International CEO, VCCP
No, I do not believe this signals a declining role for creative agencies.
It isn't a question of either/or, between creative agencies and in-housing, but both. We collaborate with in-house agencies on most of our accounts. More often than not you would struggle to know who works where, given how much they work as one team.
A business thrives on the very best strategic thinking and creative excellence. But this will never exist entirely within one organisation. And an in-house model can often be a more cost-effective solution.
However, business beware when removing the objectivity and constructive competition the best creative talent faces every day in an agency.
As Sir Paul McCartney himself said of his creative partnership with John Lennon, “It was a great time, y'know... And then I went on to do The Frog Song."
Chief executive, The Liberty Guild
M&S Food going "in-house" is just the way the world is going. Agencies must be feeling increasingly marginalised. Creatives however, should not.
Brands will always need brilliant creative and strategy. That drives sales. And M&S needs sales. But the way clients buy that is changing. Agency hourly rates just aren’t competitive any more. For most of the work it makes more sense for clients to look elsewhere. And "in-house" is a brilliant way for clients to deliver 80% of that work. It scores off the scale in eight out of 10 measures.
But sometimes, no matter how amazing the client is, it’s hard to get "A-list" creatives and strategists to go to work for a single brand – variety being the spice of life, and all that. But if you can find a way to inject world class talent into your in-house set-up, then you’re onto a winner.
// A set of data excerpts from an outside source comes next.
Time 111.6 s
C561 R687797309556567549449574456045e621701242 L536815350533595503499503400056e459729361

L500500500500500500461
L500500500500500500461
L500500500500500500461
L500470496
Founder and chief executive, The Great Pitch Company
It would be a great shame if our industry simply sees the rise of in-house agencies as a threat to creative agencies.
Those agencies that see the shift, and embrace it, will be the ones that succeed. There will always be a requirement for agencies that can bring an alternative perspective. But the industry should work collaboratively rather than competitively with this new phenomena.
Much of the industry, wrongly in my view, saw procurement as the enemy. The smart agencies that worked collaboratively profited. Similarly, those agencies that embrace the in-house revolution will be the ones that succeed.